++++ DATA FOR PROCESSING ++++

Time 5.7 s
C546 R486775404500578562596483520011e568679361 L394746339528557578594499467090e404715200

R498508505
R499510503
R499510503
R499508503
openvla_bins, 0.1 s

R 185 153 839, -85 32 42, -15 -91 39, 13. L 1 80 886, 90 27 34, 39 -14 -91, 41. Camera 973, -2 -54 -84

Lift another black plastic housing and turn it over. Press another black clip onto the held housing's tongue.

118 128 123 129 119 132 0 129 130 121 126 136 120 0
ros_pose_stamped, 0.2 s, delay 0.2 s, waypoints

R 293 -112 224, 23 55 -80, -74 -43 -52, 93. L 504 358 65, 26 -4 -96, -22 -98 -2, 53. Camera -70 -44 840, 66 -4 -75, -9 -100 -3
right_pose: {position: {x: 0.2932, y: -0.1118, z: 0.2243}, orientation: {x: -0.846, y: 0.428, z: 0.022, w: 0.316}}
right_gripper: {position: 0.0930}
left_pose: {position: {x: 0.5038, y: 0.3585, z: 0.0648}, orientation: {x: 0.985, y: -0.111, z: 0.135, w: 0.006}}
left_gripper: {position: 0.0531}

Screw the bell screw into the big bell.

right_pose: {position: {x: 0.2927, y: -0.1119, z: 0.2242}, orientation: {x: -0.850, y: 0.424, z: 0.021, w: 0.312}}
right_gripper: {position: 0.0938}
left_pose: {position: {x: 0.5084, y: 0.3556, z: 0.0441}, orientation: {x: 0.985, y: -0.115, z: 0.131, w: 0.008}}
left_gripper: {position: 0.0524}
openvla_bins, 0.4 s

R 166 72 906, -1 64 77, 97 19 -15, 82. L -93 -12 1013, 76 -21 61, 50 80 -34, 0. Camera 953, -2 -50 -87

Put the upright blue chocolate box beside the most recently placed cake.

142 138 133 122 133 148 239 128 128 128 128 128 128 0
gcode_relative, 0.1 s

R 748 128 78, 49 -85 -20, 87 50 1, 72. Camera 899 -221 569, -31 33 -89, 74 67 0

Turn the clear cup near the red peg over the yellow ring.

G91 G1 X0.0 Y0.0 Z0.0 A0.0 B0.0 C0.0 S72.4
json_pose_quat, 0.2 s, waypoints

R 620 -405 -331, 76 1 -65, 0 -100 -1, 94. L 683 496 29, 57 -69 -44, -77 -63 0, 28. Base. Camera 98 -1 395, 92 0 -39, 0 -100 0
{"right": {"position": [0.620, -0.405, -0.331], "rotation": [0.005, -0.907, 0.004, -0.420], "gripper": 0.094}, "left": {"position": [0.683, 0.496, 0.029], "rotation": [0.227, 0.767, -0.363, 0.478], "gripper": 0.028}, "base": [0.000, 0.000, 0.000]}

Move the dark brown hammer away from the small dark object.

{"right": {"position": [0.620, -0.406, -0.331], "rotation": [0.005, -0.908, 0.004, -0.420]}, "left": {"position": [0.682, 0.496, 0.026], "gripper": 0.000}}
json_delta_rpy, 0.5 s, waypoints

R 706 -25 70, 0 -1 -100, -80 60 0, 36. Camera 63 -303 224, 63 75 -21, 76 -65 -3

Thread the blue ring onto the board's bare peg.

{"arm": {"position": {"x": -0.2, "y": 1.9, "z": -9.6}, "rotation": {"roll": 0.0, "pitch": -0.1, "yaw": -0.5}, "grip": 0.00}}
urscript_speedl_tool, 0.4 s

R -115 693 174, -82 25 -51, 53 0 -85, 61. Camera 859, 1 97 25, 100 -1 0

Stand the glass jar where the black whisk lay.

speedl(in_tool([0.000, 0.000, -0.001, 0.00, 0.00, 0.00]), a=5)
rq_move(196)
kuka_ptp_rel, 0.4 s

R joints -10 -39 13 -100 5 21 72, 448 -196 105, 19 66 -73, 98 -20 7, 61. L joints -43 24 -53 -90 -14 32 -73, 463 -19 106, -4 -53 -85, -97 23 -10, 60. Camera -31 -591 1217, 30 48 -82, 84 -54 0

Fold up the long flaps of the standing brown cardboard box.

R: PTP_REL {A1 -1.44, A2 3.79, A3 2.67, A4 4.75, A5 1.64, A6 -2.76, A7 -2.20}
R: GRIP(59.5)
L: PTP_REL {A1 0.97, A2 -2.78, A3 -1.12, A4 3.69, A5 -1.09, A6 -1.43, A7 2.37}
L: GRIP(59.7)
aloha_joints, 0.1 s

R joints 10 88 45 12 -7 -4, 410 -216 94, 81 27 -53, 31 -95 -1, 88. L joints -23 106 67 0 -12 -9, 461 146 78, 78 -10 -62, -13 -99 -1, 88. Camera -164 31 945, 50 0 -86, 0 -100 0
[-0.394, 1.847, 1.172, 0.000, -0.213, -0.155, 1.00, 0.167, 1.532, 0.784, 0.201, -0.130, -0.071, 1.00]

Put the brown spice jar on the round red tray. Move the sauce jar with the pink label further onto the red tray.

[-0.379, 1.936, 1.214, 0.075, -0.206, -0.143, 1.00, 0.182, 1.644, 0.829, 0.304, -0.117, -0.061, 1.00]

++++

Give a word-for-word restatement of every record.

Time 5.7 s
C546 R486775404500578562596483520011e568679361 L394746339528557578594499467090e404715200

R498508505
R499510503
R499510503
R499508503
openvla_bins, 0.1 s

R 185 153 839, -85 32 42, -15 -91 39, 13. L 1 80 886, 90 27 34, 39 -14 -91, 41. Camera 973, -2 -54 -84

Lift another black plastic housing and turn it over. Press another black clip onto the held housing's tongue.

118 128 123 129 119 132 0 129 130 121 126 136 120 0
ros_pose_stamped, 0.2 s, delay 0.2 s, waypoints

R 293 -112 224, 23 55 -80, -74 -43 -52, 93. L 504 358 65, 26 -4 -96, -22 -98 -2, 53. Camera -70 -44 840, 66 -4 -75, -9 -100 -3
right_pose: {position: {x: 0.2932, y: -0.1118, z: 0.2243}, orientation: {x: -0.846, y: 0.428, z: 0.022, w: 0.316}}
right_gripper: {position: 0.0930}
left_pose: {position: {x: 0.5038, y: 0.3585, z: 0.0648}, orientation: {x: 0.985, y: -0.111, z: 0.135, w: 0.006}}
left_gripper: {position: 0.0531}

Screw the bell screw into the big bell.

right_pose: {position: {x: 0.2927, y: -0.1119, z: 0.2242}, orientation: {x: -0.850, y: 0.424, z: 0.021, w: 0.312}}
right_gripper: {position: 0.0938}
left_pose: {position: {x: 0.5084, y: 0.3556, z: 0.0441}, orientation: {x: 0.985, y: -0.115, z: 0.131, w: 0.008}}
left_gripper: {position: 0.0524}
openvla_bins, 0.4 s

R 166 72 906, -1 64 77, 97 19 -15, 82. L -93 -12 1013, 76 -21 61, 50 80 -34, 0. Camera 953, -2 -50 -87

Put the upright blue chocolate box beside the most recently placed cake.

142 138 133 122 133 148 239 128 128 128 128 128 128 0
gcode_relative, 0.1 s

R 748 128 78, 49 -85 -20, 87 50 1, 72. Camera 899 -221 569, -31 33 -89, 74 67 0

Turn the clear cup near the red peg over the yellow ring.

G91 G1 X0.0 Y0.0 Z0.0 A0.0 B0.0 C0.0 S72.4
json_pose_quat, 0.2 s, waypoints

R 620 -405 -331, 76 1 -65, 0 -100 -1, 94. L 683 496 29, 57 -69 -44, -77 -63 0, 28. Base. Camera 98 -1 395, 92 0 -39, 0 -100 0
{"right": {"position": [0.620, -0.405, -0.331], "rotation": [0.005, -0.907, 0.004, -0.420], "gripper": 0.094}, "left": {"position": [0.683, 0.496, 0.029], "rotation": [0.227, 0.767, -0.363, 0.478], "gripper": 0.028}, "base": [0.000, 0.000, 0.000]}

Move the dark brown hammer away from the small dark object.

{"right": {"position": [0.620, -0.406, -0.331], "rotation": [0.005, -0.908, 0.004, -0.420]}, "left": {"position": [0.682, 0.496, 0.026], "gripper": 0.000}}
json_delta_rpy, 0.5 s, waypoints

R 706 -25 70, 0 -1 -100, -80 60 0, 36. Camera 63 -303 224, 63 75 -21, 76 -65 -3

Thread the blue ring onto the board's bare peg.

{"arm": {"position": {"x": -0.2, "y": 1.9, "z": -9.6}, "rotation": {"roll": 0.0, "pitch": -0.1, "yaw": -0.5}, "grip": 0.00}}
urscript_speedl_tool, 0.4 s

R -115 693 174, -82 25 -51, 53 0 -85, 61. Camera 859, 1 97 25, 100 -1 0

Stand the glass jar where the black whisk lay.

speedl(in_tool([0.000, 0.000, -0.001, 0.00, 0.00, 0.00]), a=5)
rq_move(196)
kuka_ptp_rel, 0.4 s

R joints -10 -39 13 -100 5 21 72, 448 -196 105, 19 66 -73, 98 -20 7, 61. L joints -43 24 -53 -90 -14 32 -73, 463 -19 106, -4 -53 -85, -97 23 -10, 60. Camera -31 -591 1217, 30 48 -82, 84 -54 0

Fold up the long flaps of the standing brown cardboard box.

R: PTP_REL {A1 -1.44, A2 3.79, A3 2.67, A4 4.75, A5 1.64, A6 -2.76, A7 -2.20}
R: GRIP(59.5)
L: PTP_REL {A1 0.97, A2 -2.78, A3 -1.12, A4 3.69, A5 -1.09, A6 -1.43, A7 2.37}
L: GRIP(59.7)
aloha_joints, 0.1 s

R joints 10 88 45 12 -7 -4, 410 -216 94, 81 27 -53, 31 -95 -1, 88. L joints -23 106 67 0 -12 -9, 461 146 78, 78 -10 -62, -13 -99 -1, 88. Camera -164 31 945, 50 0 -86, 0 -100 0
[-0.394, 1.847, 1.172, 0.000, -0.213, -0.155, 1.00, 0.167, 1.532, 0.784, 0.201, -0.130, -0.071, 1.00]

Put the brown spice jar on the round red tray. Move the sauce jar with the pink label further onto the red tray.

[-0.379, 1.936, 1.214, 0.075, -0.206, -0.143, 1.00, 0.182, 1.644, 0.829, 0.304, -0.117, -0.061, 1.00]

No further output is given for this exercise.